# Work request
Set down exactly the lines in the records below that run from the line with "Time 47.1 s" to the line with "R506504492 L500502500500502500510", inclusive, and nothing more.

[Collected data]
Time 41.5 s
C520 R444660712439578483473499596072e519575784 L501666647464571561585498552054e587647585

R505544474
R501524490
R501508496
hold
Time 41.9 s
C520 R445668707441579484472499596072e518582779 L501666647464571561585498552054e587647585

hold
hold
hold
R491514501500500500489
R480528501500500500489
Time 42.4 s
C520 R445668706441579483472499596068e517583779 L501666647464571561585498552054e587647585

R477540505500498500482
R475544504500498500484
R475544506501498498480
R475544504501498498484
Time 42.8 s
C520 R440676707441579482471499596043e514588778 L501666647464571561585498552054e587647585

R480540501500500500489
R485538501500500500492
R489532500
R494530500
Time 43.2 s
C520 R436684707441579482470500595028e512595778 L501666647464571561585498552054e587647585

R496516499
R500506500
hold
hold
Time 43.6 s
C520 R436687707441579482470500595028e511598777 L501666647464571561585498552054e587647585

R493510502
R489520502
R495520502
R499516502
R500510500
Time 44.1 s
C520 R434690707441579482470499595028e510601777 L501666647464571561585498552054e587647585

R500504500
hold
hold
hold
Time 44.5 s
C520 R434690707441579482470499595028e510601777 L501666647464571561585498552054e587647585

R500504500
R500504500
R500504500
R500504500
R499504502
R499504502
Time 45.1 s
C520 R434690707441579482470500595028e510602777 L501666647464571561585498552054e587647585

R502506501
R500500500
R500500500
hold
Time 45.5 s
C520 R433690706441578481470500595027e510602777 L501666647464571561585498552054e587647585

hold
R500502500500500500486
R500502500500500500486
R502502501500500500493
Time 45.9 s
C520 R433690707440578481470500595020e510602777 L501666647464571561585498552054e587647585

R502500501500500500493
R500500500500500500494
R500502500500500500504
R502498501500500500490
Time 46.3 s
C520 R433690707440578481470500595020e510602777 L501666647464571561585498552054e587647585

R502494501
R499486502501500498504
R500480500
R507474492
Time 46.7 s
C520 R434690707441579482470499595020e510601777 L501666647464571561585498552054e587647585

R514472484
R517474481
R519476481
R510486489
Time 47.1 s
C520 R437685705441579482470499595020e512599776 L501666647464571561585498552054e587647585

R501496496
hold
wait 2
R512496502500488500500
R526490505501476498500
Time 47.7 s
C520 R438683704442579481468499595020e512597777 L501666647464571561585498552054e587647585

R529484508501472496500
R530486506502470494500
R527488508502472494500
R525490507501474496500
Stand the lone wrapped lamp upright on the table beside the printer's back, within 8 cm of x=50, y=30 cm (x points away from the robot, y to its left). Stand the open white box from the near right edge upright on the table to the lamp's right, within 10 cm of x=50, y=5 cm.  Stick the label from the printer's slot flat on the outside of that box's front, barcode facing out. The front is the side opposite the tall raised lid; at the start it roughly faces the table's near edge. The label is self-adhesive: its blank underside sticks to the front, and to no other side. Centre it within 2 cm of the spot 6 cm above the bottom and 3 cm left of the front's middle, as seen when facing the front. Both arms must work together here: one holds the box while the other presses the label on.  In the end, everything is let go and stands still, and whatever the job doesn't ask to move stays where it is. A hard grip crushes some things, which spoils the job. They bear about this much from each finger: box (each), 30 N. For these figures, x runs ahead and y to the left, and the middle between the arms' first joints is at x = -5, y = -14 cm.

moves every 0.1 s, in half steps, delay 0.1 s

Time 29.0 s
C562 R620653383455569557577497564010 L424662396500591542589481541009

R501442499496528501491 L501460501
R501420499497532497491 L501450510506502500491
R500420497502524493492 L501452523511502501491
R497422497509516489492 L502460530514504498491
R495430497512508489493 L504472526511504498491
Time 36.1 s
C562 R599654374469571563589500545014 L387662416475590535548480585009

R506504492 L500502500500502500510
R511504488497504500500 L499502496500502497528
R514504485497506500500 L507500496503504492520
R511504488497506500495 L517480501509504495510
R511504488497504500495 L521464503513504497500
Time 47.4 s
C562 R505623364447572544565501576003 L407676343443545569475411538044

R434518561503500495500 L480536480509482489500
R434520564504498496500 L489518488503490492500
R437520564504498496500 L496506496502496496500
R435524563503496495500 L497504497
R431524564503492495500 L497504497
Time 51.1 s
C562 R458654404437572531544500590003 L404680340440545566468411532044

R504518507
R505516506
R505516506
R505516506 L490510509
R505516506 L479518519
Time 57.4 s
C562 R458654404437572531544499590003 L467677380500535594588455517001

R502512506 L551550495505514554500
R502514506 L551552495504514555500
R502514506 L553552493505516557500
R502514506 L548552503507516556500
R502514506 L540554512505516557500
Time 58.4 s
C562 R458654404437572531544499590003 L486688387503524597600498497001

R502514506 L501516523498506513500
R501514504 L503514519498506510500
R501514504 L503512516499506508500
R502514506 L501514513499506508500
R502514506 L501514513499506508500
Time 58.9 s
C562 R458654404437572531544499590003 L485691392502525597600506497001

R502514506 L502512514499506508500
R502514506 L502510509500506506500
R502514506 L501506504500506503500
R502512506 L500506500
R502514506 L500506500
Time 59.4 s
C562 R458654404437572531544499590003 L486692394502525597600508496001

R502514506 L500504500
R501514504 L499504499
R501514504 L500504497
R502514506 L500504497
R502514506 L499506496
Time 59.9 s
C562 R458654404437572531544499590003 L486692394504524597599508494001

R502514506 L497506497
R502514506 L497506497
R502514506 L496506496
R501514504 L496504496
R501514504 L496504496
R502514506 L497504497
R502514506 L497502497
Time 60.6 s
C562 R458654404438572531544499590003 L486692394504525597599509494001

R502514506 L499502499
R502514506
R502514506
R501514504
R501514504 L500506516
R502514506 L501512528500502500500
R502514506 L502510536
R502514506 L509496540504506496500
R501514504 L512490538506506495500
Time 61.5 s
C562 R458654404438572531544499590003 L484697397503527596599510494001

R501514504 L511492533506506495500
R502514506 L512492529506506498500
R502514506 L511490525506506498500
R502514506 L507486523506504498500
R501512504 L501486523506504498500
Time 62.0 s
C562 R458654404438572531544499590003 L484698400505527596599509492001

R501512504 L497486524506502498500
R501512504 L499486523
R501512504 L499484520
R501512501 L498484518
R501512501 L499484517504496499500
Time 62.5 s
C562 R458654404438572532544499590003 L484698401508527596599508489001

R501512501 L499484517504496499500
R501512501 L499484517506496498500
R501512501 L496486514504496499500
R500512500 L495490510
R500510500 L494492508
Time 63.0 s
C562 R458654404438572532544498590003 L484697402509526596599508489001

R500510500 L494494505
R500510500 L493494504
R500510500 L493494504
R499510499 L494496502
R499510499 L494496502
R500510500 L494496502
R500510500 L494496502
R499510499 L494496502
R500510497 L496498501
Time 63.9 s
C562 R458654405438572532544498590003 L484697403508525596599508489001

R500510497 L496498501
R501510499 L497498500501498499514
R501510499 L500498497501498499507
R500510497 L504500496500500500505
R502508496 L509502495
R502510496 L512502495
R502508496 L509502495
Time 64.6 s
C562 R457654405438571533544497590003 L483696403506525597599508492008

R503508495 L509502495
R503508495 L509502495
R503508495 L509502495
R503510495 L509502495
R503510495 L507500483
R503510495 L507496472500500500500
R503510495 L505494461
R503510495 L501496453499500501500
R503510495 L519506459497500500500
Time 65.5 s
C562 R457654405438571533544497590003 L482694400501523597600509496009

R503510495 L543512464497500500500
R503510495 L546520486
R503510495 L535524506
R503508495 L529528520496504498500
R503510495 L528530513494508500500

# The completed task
Time 47.1 s
C520 R437685705441579482470499595020e512599776 L501666647464571561585498552054e587647585

R501496496
hold
wait 2
R512496502500488500500
R526490505501476498500
Time 47.7 s
C520 R438683704442579481468499595020e512597777 L501666647464571561585498552054e587647585

R529484508501472496500
R530486506502470494500
R527488508502472494500
R525490507501474496500
Stand the lone wrapped lamp upright on the table beside the printer's back, within 8 cm of x=50, y=30 cm (x points away from the robot, y to its left). Stand the open white box from the near right edge upright on the table to the lamp's right, within 10 cm of x=50, y=5 cm.  Stick the label from the printer's slot flat on the outside of that box's front, barcode facing out. The front is the side opposite the tall raised lid; at the start it roughly faces the table's near edge. The label is self-adhesive: its blank underside sticks to the front, and to no other side. Centre it within 2 cm of the spot 6 cm above the bottom and 3 cm left of the front's middle, as seen when facing the front. Both arms must work together here: one holds the box while the other presses the label on.  In the end, everything is let go and stands still, and whatever the job doesn't ask to move stays where it is. A hard grip crushes some things, which spoils the job. They bear about this much from each finger: box (each), 30 N. For these figures, x runs ahead and y to the left, and the middle between the arms' first joints is at x = -5, y = -14 cm.

moves every 0.1 s, in half steps, delay 0.1 s

Time 29.0 s
C562 R620653383455569557577497564010 L424662396500591542589481541009

R501442499496528501491 L501460501
R501420499497532497491 L501450510506502500491
R500420497502524493492 L501452523511502501491
R497422497509516489492 L502460530514504498491
R495430497512508489493 L504472526511504498491
Time 36.1 s
C562 R599654374469571563589500545014 L387662416475590535548480585009

R506504492 L500502500500502500510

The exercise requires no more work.